Dopo il passo indietro di Gabriele Gravina, la partita per la presidenza della Federcalcio entra nel vivo. Da una parte l’ex numero uno Giancarlo Abete, dall’altra il presidente del CONI Giovanni Malagò. Ma a decidere le sorti del calcio italiano, a caccia di riscatto dopo le ripetute delusioni mondiali, potrebbe essere la matematica.
La corsa per la poltrona più importante del calcio italiano si infiamma in vista delle elezioni del prossimo 22 giugno. A contendersi la guida della FIGC sono l’attuale presidente della Lega Dilettanti, Giancarlo Abete, e Giovanni Malagò, in uno scontro che si preannuncia tanto strategico quanto decisivo per le sorti dell’intero movimento sportivo azzurro.
Abete non fa passi indietro
Nonostante la netta presa di posizione della massima serie, con ben 19 società di Serie A schierate a favore dell’ingresso di Malagò, Giancarlo Abete non sembra minimamente intenzionato a ritirarsi dalla contesa.

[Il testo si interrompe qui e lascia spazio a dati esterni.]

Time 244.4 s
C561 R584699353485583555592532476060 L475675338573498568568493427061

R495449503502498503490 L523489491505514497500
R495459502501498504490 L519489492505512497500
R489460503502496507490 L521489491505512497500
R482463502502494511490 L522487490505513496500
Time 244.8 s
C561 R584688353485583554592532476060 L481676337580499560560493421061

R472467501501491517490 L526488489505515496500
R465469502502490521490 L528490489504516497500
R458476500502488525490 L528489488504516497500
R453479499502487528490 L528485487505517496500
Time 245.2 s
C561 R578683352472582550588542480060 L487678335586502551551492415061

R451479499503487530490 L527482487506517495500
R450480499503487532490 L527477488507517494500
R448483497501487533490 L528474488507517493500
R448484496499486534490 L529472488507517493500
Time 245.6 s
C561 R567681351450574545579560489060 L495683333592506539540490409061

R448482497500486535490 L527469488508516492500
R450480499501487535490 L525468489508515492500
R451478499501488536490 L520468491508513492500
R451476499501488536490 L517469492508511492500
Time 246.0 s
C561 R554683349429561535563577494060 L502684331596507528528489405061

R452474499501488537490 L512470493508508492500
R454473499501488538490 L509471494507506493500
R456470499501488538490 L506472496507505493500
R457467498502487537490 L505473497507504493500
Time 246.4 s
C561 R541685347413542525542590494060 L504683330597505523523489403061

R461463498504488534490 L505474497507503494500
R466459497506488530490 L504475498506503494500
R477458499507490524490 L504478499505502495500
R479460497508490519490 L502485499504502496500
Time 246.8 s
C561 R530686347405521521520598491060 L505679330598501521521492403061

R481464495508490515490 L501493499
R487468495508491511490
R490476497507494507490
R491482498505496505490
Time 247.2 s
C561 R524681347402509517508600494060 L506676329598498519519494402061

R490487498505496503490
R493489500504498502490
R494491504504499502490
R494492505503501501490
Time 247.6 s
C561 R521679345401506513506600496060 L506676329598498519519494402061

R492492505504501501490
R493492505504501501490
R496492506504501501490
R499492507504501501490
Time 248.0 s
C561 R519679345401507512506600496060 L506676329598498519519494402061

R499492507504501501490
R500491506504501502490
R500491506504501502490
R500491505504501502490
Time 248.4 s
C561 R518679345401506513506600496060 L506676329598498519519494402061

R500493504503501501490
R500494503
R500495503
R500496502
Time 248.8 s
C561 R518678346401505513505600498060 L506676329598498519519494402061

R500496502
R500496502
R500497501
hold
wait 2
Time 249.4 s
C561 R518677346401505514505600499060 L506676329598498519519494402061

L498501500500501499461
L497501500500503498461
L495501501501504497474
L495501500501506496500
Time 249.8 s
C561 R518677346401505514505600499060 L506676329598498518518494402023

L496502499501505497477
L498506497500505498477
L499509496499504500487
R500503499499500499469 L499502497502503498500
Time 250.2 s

«Vado avanti tranquillamente», ha dichiarato Abete uscendo dagli uffici dell’AIC, subito dopo un vertice con i presidenti Calcagno e Ulivieri. L’ex numero uno federale tira dritto, convinto di poter contare sullo zoccolo duro della Lega Dilettanti, che stima valere intorno al 34% del bacino elettorale. Tuttavia, le certezze del presidente della LND iniziano a scricchiolare di fronte a una spaccatura interna che ha il sapore di un evento storico.
Il caso Lombardia e il pallottoliere elettorale
Il Comitato Regionale della Lombardia ha infatti deciso di astenersi dal voto di sostegno ad Abete e appare ormai pronto a convergere su Malagò. Se questa mossa venisse ufficializzata, si tratterebbe di uno strappo senza precedenti: per la prima volta nella storia del calcio italiano, un comitato regionale di tale peso prenderebbe le distanze dalla linea centrale, trovando il coraggio di dire “no” all’uomo che 12 anni fa fu costretto alle dimissioni a seguito della cocente esclusione della Nazionale dai Mondiali.
Prendendo carta e penna, la matematica elettorale sembra delineare uno scenario già scritto:
- Giovanni Malagò parte da una solida base del 47,1% dei voti, garantita dal blocco composto da Serie A, AIC (calciatori) e AIAC (allenatori).
- Il solo Comitato Regionale lombardo pesa per il 3,7%.
- Sommando i due dati, Malagò supererebbe la maggioranza assoluta raggiungendo quota 50,8% delle preferenze.
E non finisce qui. L’apertura della Lombardia potrebbe generare un vero e proprio “effetto valanga”, trascinando a valle altri comitati regionali e dando vita a un cambiamento epocale che rischia di creare non poco imbarazzo tra i delegati dei Dilettanti.
Voci, “rumors”, indicherebbero anche un Comitato dell”area centro Italia, pronto a seguire i Lombardi!!!
Dalla Puglia arrivano voci che vorrebbero l’attuale Presidente del Comitato regionale Vito Tisci (anche Presidente Nazionale del Settore giovanile) vicino alla scelta di Malagò e lasciare Abete.
L’attesa di Malagò e la voglia di rinnovamento
Il calcio italiano chiede a gran voce un’unità di intenti e un rinnovamento profondo per uscire da una crisi strutturale e d’immagine, acuita dall’assenza dai campionati mondiali che perdura ormai da ben 12 anni.
Giovanni Malagò, pur avendo i numeri dalla sua, preferisce la cautela e ha dichiarato di volersi prendere ancora qualche giorno per riflettere, definire i dettagli e consolidare le alleanze. «Ritengo di sciogliere le riserve entro fine settimana – ha precisato Malagò – per rispetto degli impegni che ho preso con le assemblee di Serie B e C».
Il tempo per le strategie sottobanco, però, sta per scadere.
Le date chiave da ricordare
- 13 maggio: Scadenza ultima per la presentazione formale delle candidature.
- 22 giugno: Elezioni del nuovo presidente della FIGC.